Another silence. Another round of sighs.
“It’s true, we really are a family here,” said Antrim. “When my daughter was admitted a few months ago, Sofia was her nurse and she treated Amy like her own daughter. We couldn’t have asked for better care.”
“Your daughter—is she all right?” Jane asked. Almost afraid to hear the answer.
“Oh, Amy’s fine now. She was hit in a crosswalk by some maniac driver. It fractured her leg in three places and she needed emergency surgery for a ruptured spleen. My wife and I were terrified, but the nurses here, they all helped her pull through.
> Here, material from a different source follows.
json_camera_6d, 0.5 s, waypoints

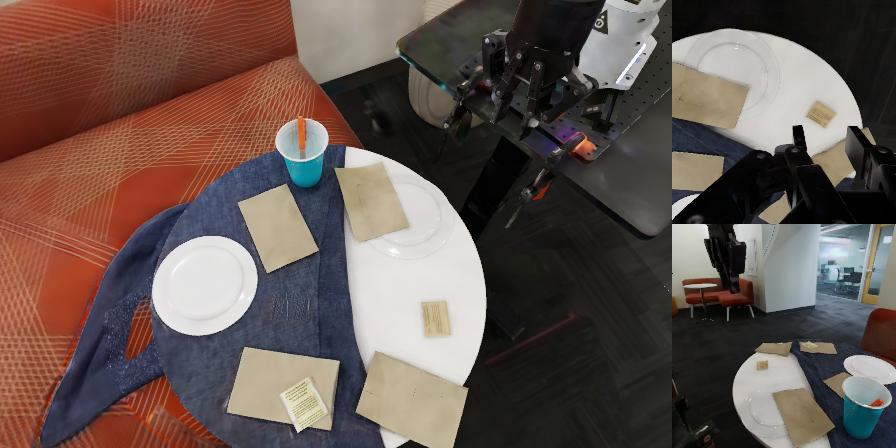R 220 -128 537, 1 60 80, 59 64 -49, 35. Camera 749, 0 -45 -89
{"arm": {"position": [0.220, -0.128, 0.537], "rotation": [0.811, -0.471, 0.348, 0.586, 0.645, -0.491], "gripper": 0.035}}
Especially Sofia, who…” His voice faded and he looked away.
“Can you think of anyone who might have wanted to harm her? An ex-patient, maybe? A patient’s family member?”
“No,” the nurses said simultaneously.
“No one would want to hurt her,” said Antrim.
“That’s what everyone keeps telling us,” said Jane.
“Well, it’s true,” said Mary Beth. “And she would have told us if she was being threatened by anyone.”
“Was she seeing anyone romantically?” asked Frost. “Any new man in her life?”
Clearly offended by the question, Mary Beth snapped: “Tony died only six months ago. Do you really think she’d be seeing another man?”
“Did she seem worried about anything lately?” Jane asked.
“Just quiet. Of course, she would be, after losing Tony. That’s probably why she stopped coming to our monthly potlucks.”
Jane noticed that Antrim was frowning. “Doctor?” she asked.
“I’m not sure if this means anything. It just struck me as odd at the time, and now I wonder.”
“About what?”
“It was last Wednesday, as I was leaving the hospital. I saw Sofia in the parking lot, talking on her cell phone. This would’ve been just before her shift started so maybe around two-thirty in the afternoon.”
“What was odd about that?”
“She seemed upset, as if she’d just heard some bad news. All I heard was, ‘Are you sure? Are you sure that’s right?’ ”
“Did you hear any more of the conversation?”
“No. When she saw me she hung up. As if she didn’t want anyone to hear the call.”
“Do you know who she was talking to?”
He shook his head. “You’d have access to her phone records. Couldn’t you find out?”
“We’re still waiting for the call log from her mobile carrier. But yes, we’ll find out.”
“It just struck me as odd, you know? We’ve all known her for ten, fifteen years, ever since she came to work at Pilgrim, and I have no idea why she’d be so secretive.”